Multiple key aggregation in ElasticSearch

I am new to Elastic Search and was exploring aggregation query. The documents I have are in the format -
{"name":"A",
"class":"10th",
"subjects":{
"S1":92,
"S2":92,
"S3":92,
}
}
We have about 40k such documents in our ES with the Subjects varying from student to student. The query to the system can be to aggregate all subject-wise scores for a given class. We tried to create a bucket aggregation query as explained in this guide here, however, this generates a single bucket per document and in our understanding requires an explicit mention of every subject.
We want to system to generate subject wise aggregate for the data by executing a single aggregation query, the problem I face is that in our data the subjects could vary from student to student and we don't have a global list of subject keys.
We wrote the following script but this only works if we know all possible subjects.
GET student_data_v1_1/_search
{ "query" :
{"match" :
{ "class" : "' + query + '" }},
"aggs" : { "my_buckets" : { "terms" :
{ "field" : "subjects", "size":10000 },
"aggregations": {"the_avg":
{"avg": { "field": "subjects.value" }}} }},
"size" : 0 }'
but this query only works for the document structure, but does not work multiple subjects are defined where we may not know the key-pair -
{"name":"A",
"class":"10th",
"subjects":{
"value":93
}
}
An alternate form the document is present is that the subject is a list of dictionaries -
{"name":"A",
"class":"10th",
"subjects":[
{"S1":92},
{"S2":92},
{"S3":92},
]
}
Having an aggregation query to solve either of the 2 document formats would be helpful.
======EDITS======
After updating the document to hold weights for each subject -
{
class": "10th",
"subject": [
{
"name": "s1",
"marks": 90,
"weight":30
},
{
"name": "s2",
"marks": 80,
"weight":70
}
]}
I have updated the query to be -
{
"query": {
"match": {
"class": "10th"
}
},
"aggs": {
"subjects": {
"nested": {
"path": "scores"
},
"aggs": {
"subjects": {
"terms": {
"field": "subject.name"
},
"aggs" : { "weighted_grade": { "weighted_avg": { "value": { "field": "subjects.score" }, "weight": { "field": "subjects.weight" } } } }
}
}
}
}
},
"size": 0
}
but it throws the error-
{u'error': {u'col': 312,
u'line': 1,
u'reason': u'Unknown BaseAggregationBuilder [weighted_avg]',
u'root_cause': [{u'col': 312,
u'line': 1,
u'reason': u'Unknown BaseAggregationBuilder [weighted_avg]',
u'type': u'unknown_named_object_exception'}],
u'type': u'unknown_named_object_exception'},
u'status': 400}
To achieve the required result I would suggest you to keep your index mapping as follows:
{
"properties": {
"class": {
"type": "keyword"
},
"subject": {
"type": "nested",
"properties": {
"marks": {
"type": "integer"
},
"name": {
"type": "keyword"
}
}
}
}
}
In the mapping above I have created subject as nested type with two properties, name to hold subject name and marks to hold marks in the subject.
Sample doc:
{
"class": "10th",
"subject": [
{
"name": "s1",
"marks": 90
},
{
"name": "s2",
"marks": 80
}
]
}
Now you can use nested aggregation and multilevel aggregation (i.e. aggregation inside aggregation).
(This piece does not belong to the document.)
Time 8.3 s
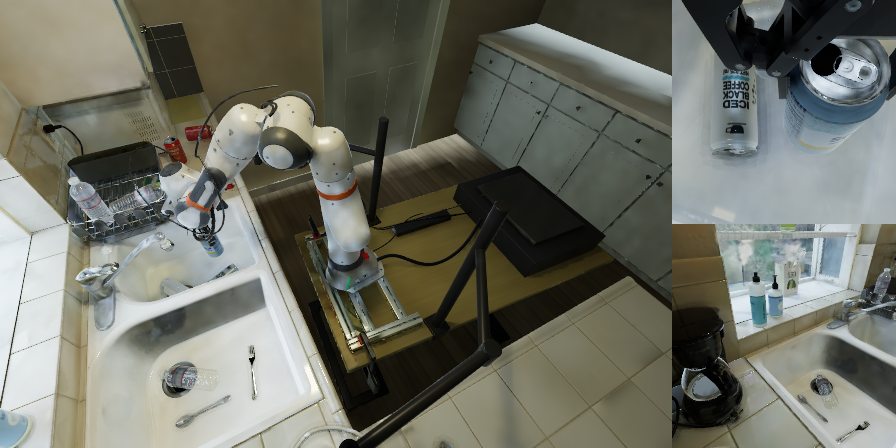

I used nested aggregation with terms aggregation for subject.name to get bucket containing all the available subjects. Then to get avg for each subject we add a child aggregation of avg to the subjects aggregation as below:
{
"query": {
"match": {
"class": "10th"
}
},
"aggs": {
"subjects": {
"nested": {
"path": "subject"
},
"aggs": {
"subjects": {
"terms": {
"field": "subject.name"
},
"aggs": {
"avg_score": {
"avg": {
"field": "subject.marks"
}
}
}
}
}
}
},
"size": 0
}
NOTE: I have added "size" : 0 so that elastic doesn't return matching docs in the result. To include or exclude it depends totally on your use case.
Sample result:
{
"took": 25,
"timed_out": false,
"_shards": {
"total": 1,
"successful": 1,
"skipped": 0,
"failed": 0
},
"hits": {
"total": 3,
"max_score": 0,
"hits": [
]
},
"aggregations": {
"subjects": {
"doc_count": 6,
"subjects": {
"doc_count_error_upper_bound": 0,
"sum_other_doc_count": 0,
"buckets": [
{
"key": "s1",
"doc_count": 3,
"avg_score": {
"value": 80
}
},
{
"key": "s2",
"doc_count": 2,
"avg_score": {
"value": 75
}
},
{
"key": "s3",
"doc_count": 1,
"avg_score": {
"value": 80
}
}
]
}
}
}
}
As you can see the result contains buckets with key as subject name and avg_score.value as the avg of marks.
UPDATE to include weighted_avg:
{
"query": {
"match": {
"class": "10th"
}
},
"aggs": {
"subjects": {
"nested": {
"path": "subject"
},
"aggs": {
"subjects": {
"terms": {
"field": "subject.name"
},
"aggs": {
"avg_score": {
"avg": {
"field": "subject.marks"
}
},
"weighted_grade": {
"weighted_avg": {
"value": {
"field": "subject.marks"
},
"weight": {
"field": "subject.weight"
}
}
}
}
}
}
}
},
"size": 0
}

elasticsearh how to find the percentage of document that has less prices than a number

Let's say i want to allow the users to enter the name of the city and the price of a thing (anything)
I need to know the percentage of (things) in that city that has less value for a field than an entered value:
i can search for a city like this:
"query": {
"filtered": {
"query": {
"match": {
"city": "Paris"
}
}
}
},
but i don't know how to do the other requirements, could you help me please?
Suposedly percentile-ranks-aggregation was intended as a means to achieve this
Example:
post <index>/<type>/_search
{
"filter": {
"term": {
"city": "blore"
}
},
"aggs": {
"rank": {
"percentile_ranks": {
"values": [
31
],
"field": "price"
}
}
},
"size": 0
}
But when testing I found that it is buggy I believe is related to issue.
So the work around would be to calculate the percentage on client side once the document counts have been acquired using a query similar to as follows:
post _search
{
"filter": {
"term": {
"city": "blore"
}
},
"aggs": {
"less_price_filter": {
"filter": {
"range": {
"price": {
"lt": 60
}
}
}
}
},
"size": 0
}
Response
{
"took": 1,
"timed_out": false,
"_shards": {
"total": 5,
"successful": 5,
"failed": 0
},
"hits": {
"total": 3,
"max_score": 0,
"hits": []
},
"aggregations": {
"less_price_filter": {
"doc_count": 2
}
}
}
The percentage can be calculated on client-side by dividing doc_count*100/total.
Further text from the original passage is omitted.